Selon l’Organisation mondiale de la Santé (OMS), la maladie est endémique en Afrique. Elle touche principalement les animaux, mais peut à l’occasion contaminer l'homme. La FVR est généralement transmise aux animaux par les moustiques du genre Aedes et entraîne des écoulements de sang par les orifices naturels du corps.
La maladie se transmet à l’homme soit par des piqûres de moustiques contaminés, soit par le contact avec du sang, des liquides physiologiques ou des organes d'animaux infectés.
La FVR se déclare souvent après de fortes pluies.
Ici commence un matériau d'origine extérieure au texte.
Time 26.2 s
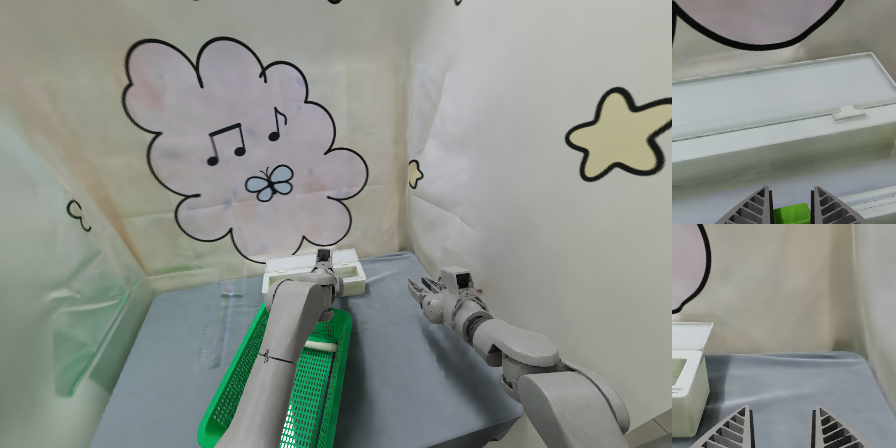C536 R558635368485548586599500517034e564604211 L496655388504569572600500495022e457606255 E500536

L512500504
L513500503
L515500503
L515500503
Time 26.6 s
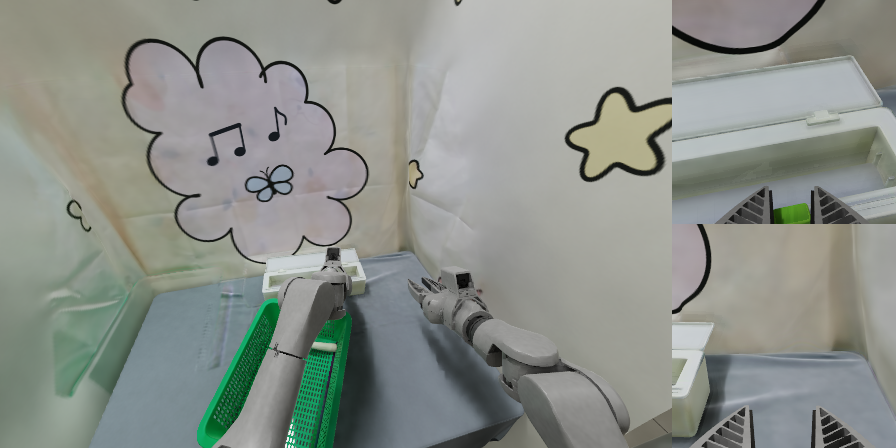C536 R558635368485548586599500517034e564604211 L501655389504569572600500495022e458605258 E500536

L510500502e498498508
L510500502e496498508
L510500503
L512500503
Par exemple, des précipitations de type El Niño ont été signalées dans le sud de la Somalie et diverses régions du pays ont été inondées.
« Les conditions dans la région du Bas-Juba sont propices à une flambée de l’épidémie », a affirmé Mahamud Haji Hassan Jabra.
Dans la province du nord-est du Kenya, au moins 60 personnes sont mortes de la maladie et la semaine dernière, des experts sanitaires ont mis en garde contre une éventuelle propagation de l’épidémie.
« Tous les éléments suggèrent que la maladie se propage toujours », a dit Kariuki Njenga, virologue et directeur de laboratoire pour le Centre américain de contrôle des maladies (CDC) au Kenya.
Parmi les régions les plus touchées figurent le district de Garissa, où 100 cas ont été répertoriés, dont 40 décès et celui de Ijara, où sur les 42 personnes infectées, une vingtaine a succombé à la FVR.
Le CDC a mis en place un laboratoire de terrain afin d’effectuer des tests sur les cas suspectés et aide le gouvernement kenyan à mettre en œuvre une stratégie de vaccination.
En outre, une équipe de l’Organisation mondiale de l’agriculture et de l’alimentation (FAO) travaille avec les gouvernements kenyan, somalien et éthiopien en vue d’endiguer l’épidémie.
« En collaboration avec des responsables de l’OMS et diverses organisations humanitaires présentes dans la région, l’équipe de la FAO participe à l’élaboration d’activités de préparation, communication, surveillance et réponse », a déclaré la FAO.
La dernière épidémie de FVR à avoir frappé la Somalie remonte à 1997. Les Etats du Golfe avaient alors imposé un embargo sur les importations de bétail en provenance de ce pays de la Corne de l’Afrique, ce qui avait eu des conséquences dévastatrices sur l’économie nationale.